The community’s current chief analyst for the Middle East, Alan Pino, is an experienced officer with more than two decades work on the subject, including with the Counterterrorism Center and on estimates before the Gulf War. There is no reason to suppose he would hesitate to tell truth to power, but there are grounds to fear he will not be able to deploy the community’s best analysts to his NIE drafting team, and grounds to wonder whether this report is headed straight for the round file.

Meanwhile the American people have been treated to a sorry spectacle: a president who fiddles while Baghdad burns, playing the politics of intelligence to avoid judgments embarrassing to his policy proclivities. And again, as in the run-up to this disastrous war, senators have had to step in to demand that the U.S. intelligence system be asked to provide the information that the president should have been requiring as a matter of course. The system is not broken because of "intelligence failures" at the CIA but because George Bush wants to fiddle. His insistence on dealing with the world as he imagines it rather than the one that really exists is the root cause, not only for what is happening in Iraq, but for much else as well. 

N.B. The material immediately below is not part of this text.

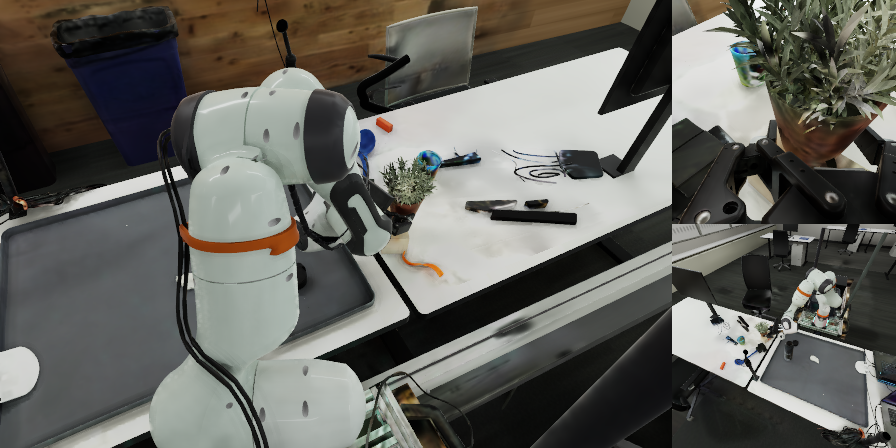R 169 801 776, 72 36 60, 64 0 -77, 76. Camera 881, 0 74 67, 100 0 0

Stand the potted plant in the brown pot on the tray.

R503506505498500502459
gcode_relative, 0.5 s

During the weeks of the 2004 presidential campaign, when the then-current Iraq NIE was the subject of public comment, George Bush was invoking his predecessor Harry Truman at every campaign stop, posturing himself as the heroic figure following in the footsteps of a great man. But Truman proudly exhibited a sign in his office that declared “The Buck Stops Here.” Bush’s evasions are a twisted reflection of that. The responsibility for what is happening now lies squarely on the desk in Bush’s Oval Office.